(This post is my opinion only and in no way constitutes the views of my employer or clients. It’s also written with an assumption the goal of a healthcare system is to provide quality care at the lowest price possible without disincentivizing providers. If you don’t start there, the rest doesn’t matter.)
Price elasticity of demand
Let’s go back to Economics 101. One of the foundational concepts of that class is price elasticity of demand. The purpose of this metric is to measure how much demand changes for a product based on a corresponding change in its price. If a change in price causes a large change in demand, the good or service is said to be “price elastic.” If there is little change the good or service is “price inelastic.”
Great, you’re thinking. How does this relate to healthcare?
Let’s apply that concept. A person is buying toothpaste. The local drugstore has brand-name toothpaste for $3, then one day for no reason, they decide to rise the price to $30! Some people might still buy it, a number might opt for a cheaper store brand, and some will simply forgo brushing their teeth altogether.
Now that same person is driving home from the store and suddenly starts experiencing chest pains. He drives to the local emergency room. He isn’t given a price for the care he is about to receive, nor would he likely care. A reasonable person under normal circumstances will pay whatever it takes to save their life.
Economics is all about power and incentives. Who has the power is these two scenarios? In the toothpaste scenario, the customer has most of the power. He has two good options besides buying the expensive store brand. He can look for a less expensive option or opt-out of personal hygiene completely with very little lost (except maybe some friends). In the second scenario, the local hospital is holding all the cards.
This last year, there have been numerous articles explaining the fantasy world that is hospital pricing. This one is probably the best. But, do you really want to know why providers charges so much? It’s really simple. Because they can.
That’s it. Hospitals are expensive because they sell an inelastic service, and there’s very little incentive to behave otherwise. In fact, if there are complications after surgery and patients return, they actually make more money instead of less. The inflated gross charge and related contractual write-off on the EOB you get the mail is a carefully negotiated figure based on the balance of power between payor and provider.
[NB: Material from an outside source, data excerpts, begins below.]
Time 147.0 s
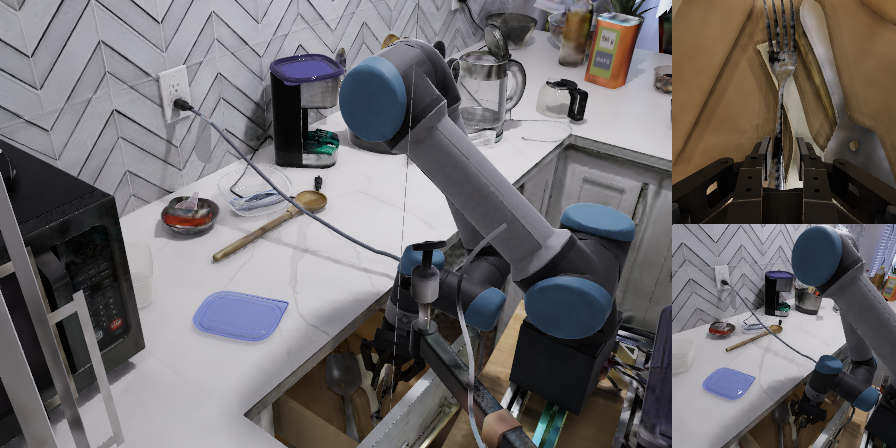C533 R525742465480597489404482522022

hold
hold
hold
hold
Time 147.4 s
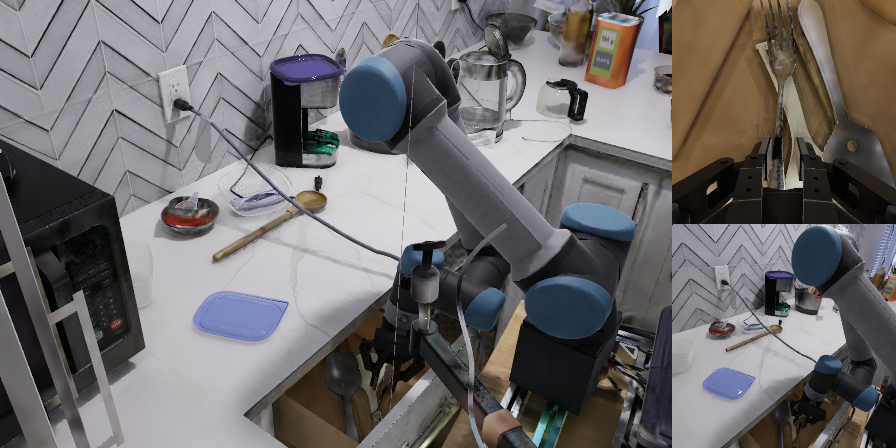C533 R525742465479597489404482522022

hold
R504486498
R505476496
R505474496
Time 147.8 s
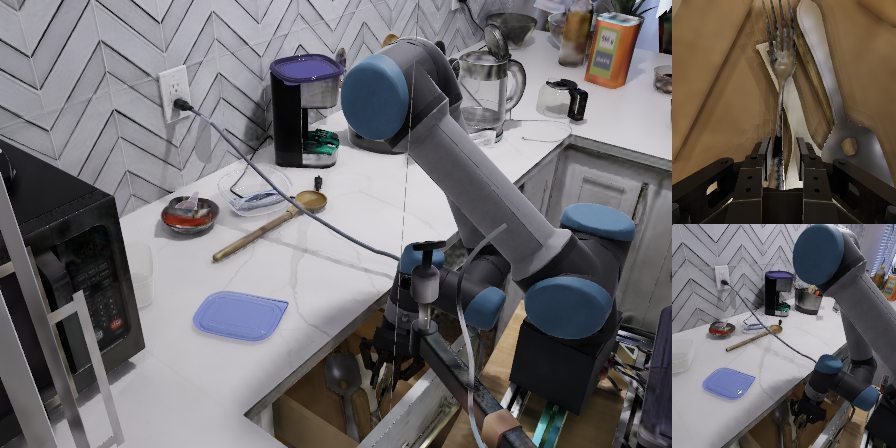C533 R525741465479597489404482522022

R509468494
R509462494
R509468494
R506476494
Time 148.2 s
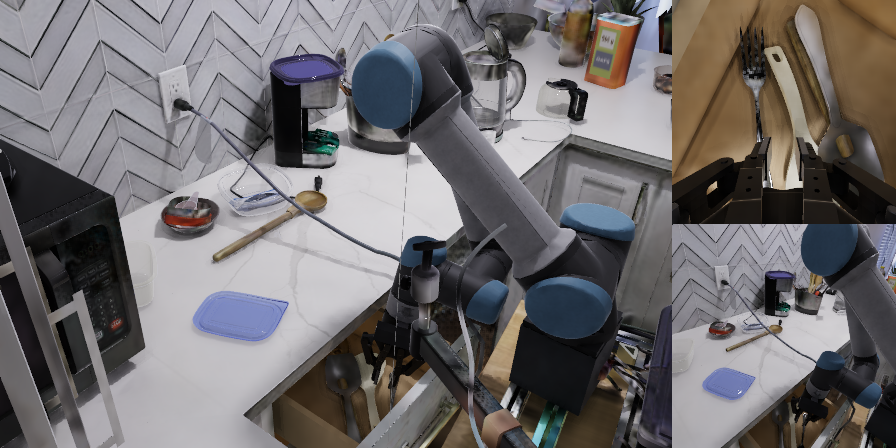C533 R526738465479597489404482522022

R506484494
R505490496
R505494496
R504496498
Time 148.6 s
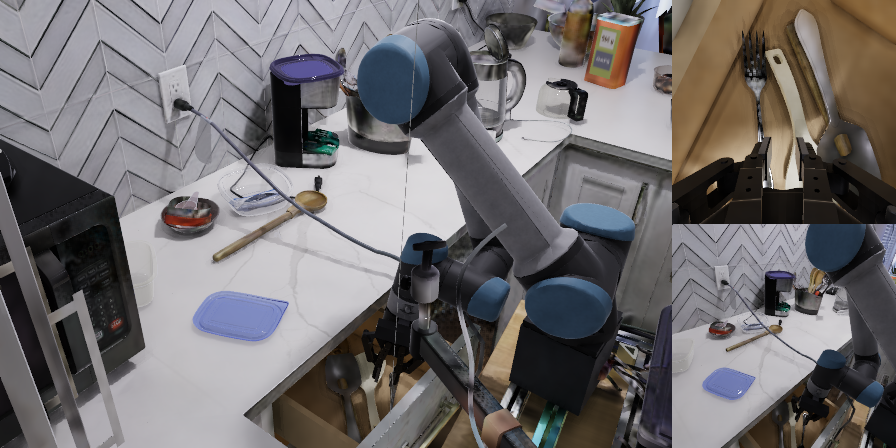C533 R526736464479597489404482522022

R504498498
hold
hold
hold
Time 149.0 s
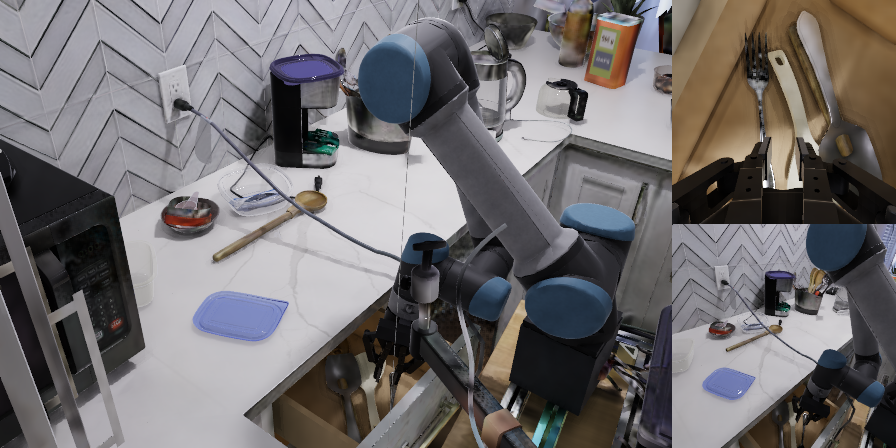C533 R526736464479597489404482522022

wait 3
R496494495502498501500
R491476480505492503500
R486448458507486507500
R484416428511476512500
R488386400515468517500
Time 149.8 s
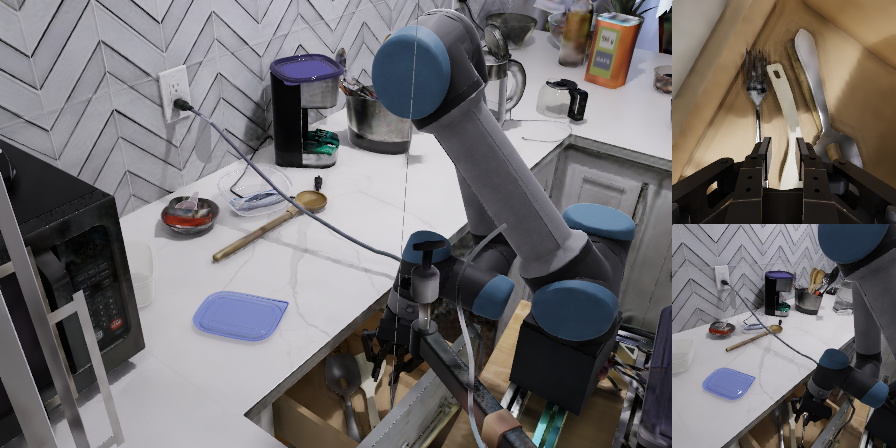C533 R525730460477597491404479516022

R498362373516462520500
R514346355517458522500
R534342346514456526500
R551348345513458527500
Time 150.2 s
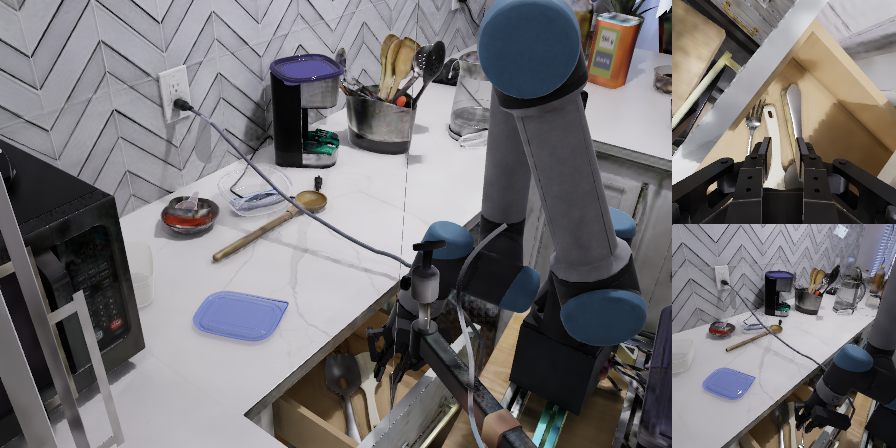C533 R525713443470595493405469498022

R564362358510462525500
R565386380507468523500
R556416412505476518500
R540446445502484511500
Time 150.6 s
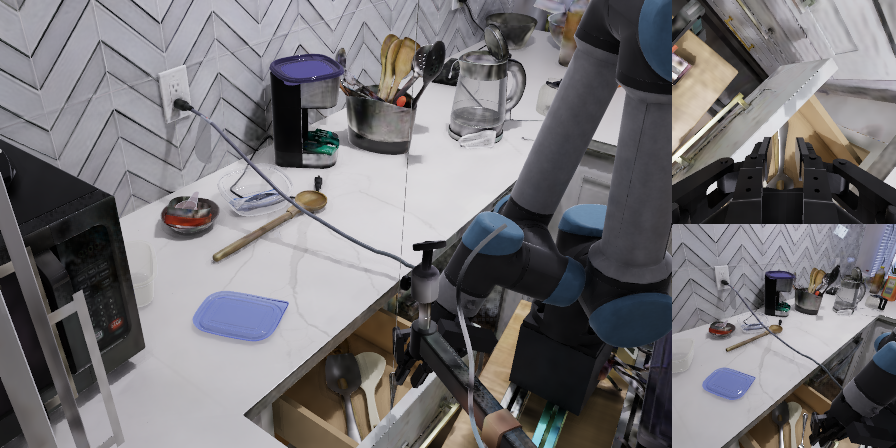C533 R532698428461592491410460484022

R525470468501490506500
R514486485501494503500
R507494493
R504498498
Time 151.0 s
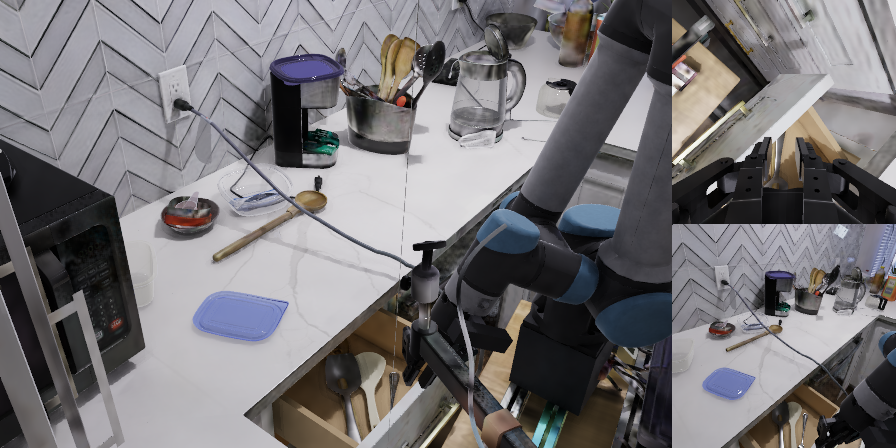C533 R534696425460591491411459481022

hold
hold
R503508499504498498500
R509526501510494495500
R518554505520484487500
For all the Affordable Care Acts flaws and the terrible rollout of the federal exchange, it actually does a few interesting things to address these issues.
Insurance exchanges and the individual mandate
The federal and state exchanges are designed to assist citizens in enrolling in some sort of insurance plan. The idea behind health insurance is not only to address risk, but also consolidate pricing power on behalf of patients. An entity representing thousands of patients has much greater power than any single person. It’s in the government’s interest that all citizens participate in some sort of insurance program. However, insurance companies, rightly, want the ability to control who can and cannot enroll in their plans. The only way any insurance company would give up that right is for the government to enact a corresponding disincentive for healthy people to delay enrollment until they’re sick. That’s where the individual mandate came from. It’s a trade-off. The insurance companies gave up the right to deny coverage, but gained a tax that incentivizes citizens to buy their product.
There’s been a lot of talk about this one and we’ll see how it plays out. The bottom line is more people are participating in consolidated risk pools means less pricing power for providers at the negotiating table. This serves to lower costs.
CMS’s new program to test the bundling of payments is probably one of the most under-reported but interesting parts of the ACA. Under the current system, almost every provider in the US bills per procedure. This creates backwards incentives where hospitals can actually make more money when surgeries go bad.
Bundled payments are an attempt to incentivize quality and efficiency rather than the opposite. By enrolling, the provider opts to receive a lump payment that covers an entire case rather than billing the individual components. If things go well, the provider could actually make more money. However, if there is poor quality of care, subsequent readmissions would eat straight into profits. This is where the uncomfortable conversations start between doctors and administrators that can lead to change.
If you are still reading this, you have my pity. I almost put myself to sleep writing it. The details of this law are arcane, and frankly no one really knows if it’s going to work. There are too many variables in play .
However, there are some concepts in the law that in my estimation are worth an experiment. We’ll just have to wait and see.